その場に居なかったお母さんの不安な気持ち
もわかるって言うか……。それに、満くんの
ことが本当に可愛くないなら、満くんがどう
なろうと心配なんてしないと思う。きっと、
お婆さんを責めてしまうことも、なかったと
思うの」
満がはっとしたように息を呑む。
どちらにも会ったことがなく、先入観のな
い満留だからわかる、家族の不協和音。
盲腸になった時、満はまだ子どもで、子ど
もだからこそ表面的なことしか見えないとい
う一面もある。

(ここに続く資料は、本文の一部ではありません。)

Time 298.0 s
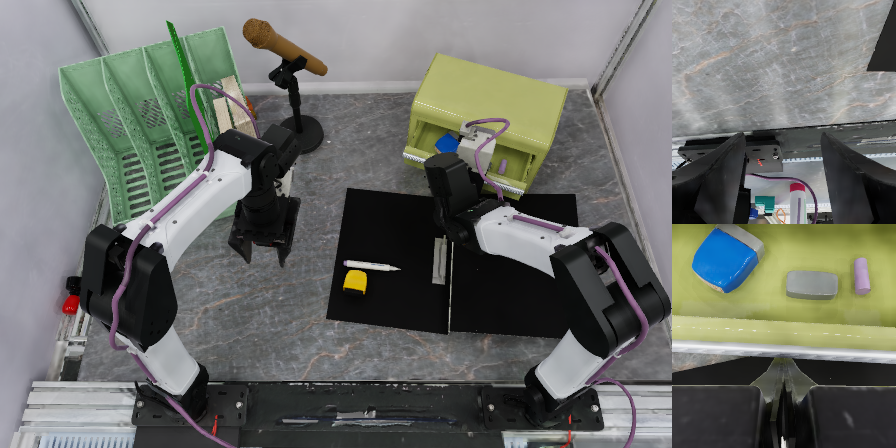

それは仕方のないことで、満
が普段から世話をしてくれる祖母を妄信する
のもまた、仕方のないことだった。
だから、これから言うことはさらに満の心
を揺さぶり、傷つけてしまうことになるかも
知れない。それでもこのまま、『愛されてい
ない』という孤独を抱えたまま、満に生きて
欲しくはなかった。
満留はごくりと唾を呑むと、何かを考え込
んでいるらしい満に言った。
「……もしかしたらね、満くん」
満がゆっくりと満留に目を向ける。
二人の間の空気が、ピンと張りつめる。
満留は一度小さく息を吸うと、喉から言葉
を押し出した。
「お母さんは、傷ついているかも知れない。
だって、どんなに仕事が大事で、忙しくて、
満くんを育てる時間がなかったとしても、
母親であることを否定されたら……きっとす
ごく辛いよ。どんなに可愛くても、大切でも、
満くんにとってお婆さんは『お婆ちゃん』で、
お母さんはたった一人しかいないんだから。
もしかしたら、そういうのがお母さんの心を
閉ざすきっかけになってるんじゃないかな?
私の、憶測でしかないんだけど……」
満は否定しなかった。
否定できずに、つい、と目を逸らし、口を
引き結ぶ。おそらく、満の中にも何か引っか
かっていることがあるのだろう。
ずっと探していた答えを手繰り寄せるよう
な、そんな顔をして拳を握っていた。満留は
満の横顔を見つめながら、少し言い過ぎてし
まっただろうか?と、焦り始めた。